Highest point
- Peak: Mount Cabot
- Elevation: 4,160 ft (1,270 m)
- Coordinates: 44°30.22′N 71°24.52′W﻿ / ﻿44.50367°N 71.40867°W

Geography
- Country: United States
- State: New Hampshire
- Parent range: White Mountains, Appalachian Mountains

= Pilot Range (New Hampshire) =

Mountain range in New Hampshire, United States

The Pilot Range is located in the White Mountains of New Hampshire in the United States.
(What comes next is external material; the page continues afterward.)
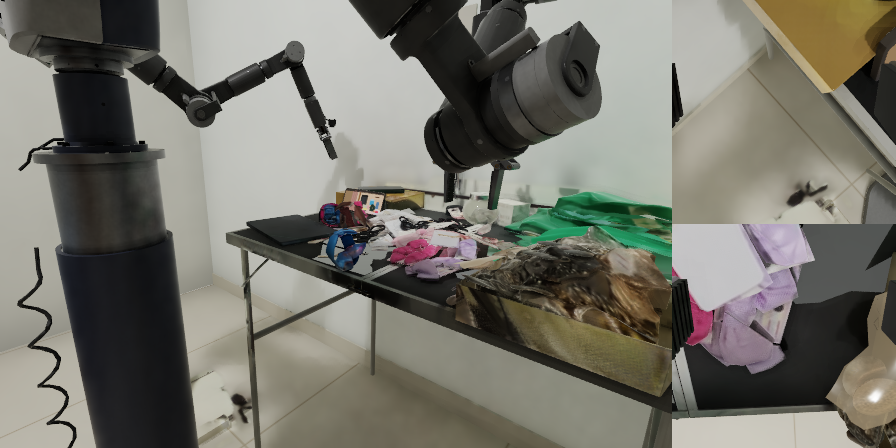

The Pilot Range extends southeast–northwest about 15 mi. The highest peak in the range is Mount Cabot, with an elevation of 4160 ft.

== Summits ==
From northeast to southwest, the range's principal summits include:
- Hutchins Mountain (1,137 m / 3,730 ft)
- Mount Cabot (1,268 m / 4,160 ft) *
- The Bulge (1,201 m / 3,940 ft)
- The Horn (1,190 m / 3,905 ft)
- Terrace Mountain (1,114 m / 3,655 ft)
The summits marked with an asterisk (*) are included on the Appalachian Mountain Club's peak-bagging list of "Four-thousand footers" in New Hampshire.

==Climate==
York Pond (New Hampshire) is a lake at the bottom of Unknown Pond Peak in the Pilot Range.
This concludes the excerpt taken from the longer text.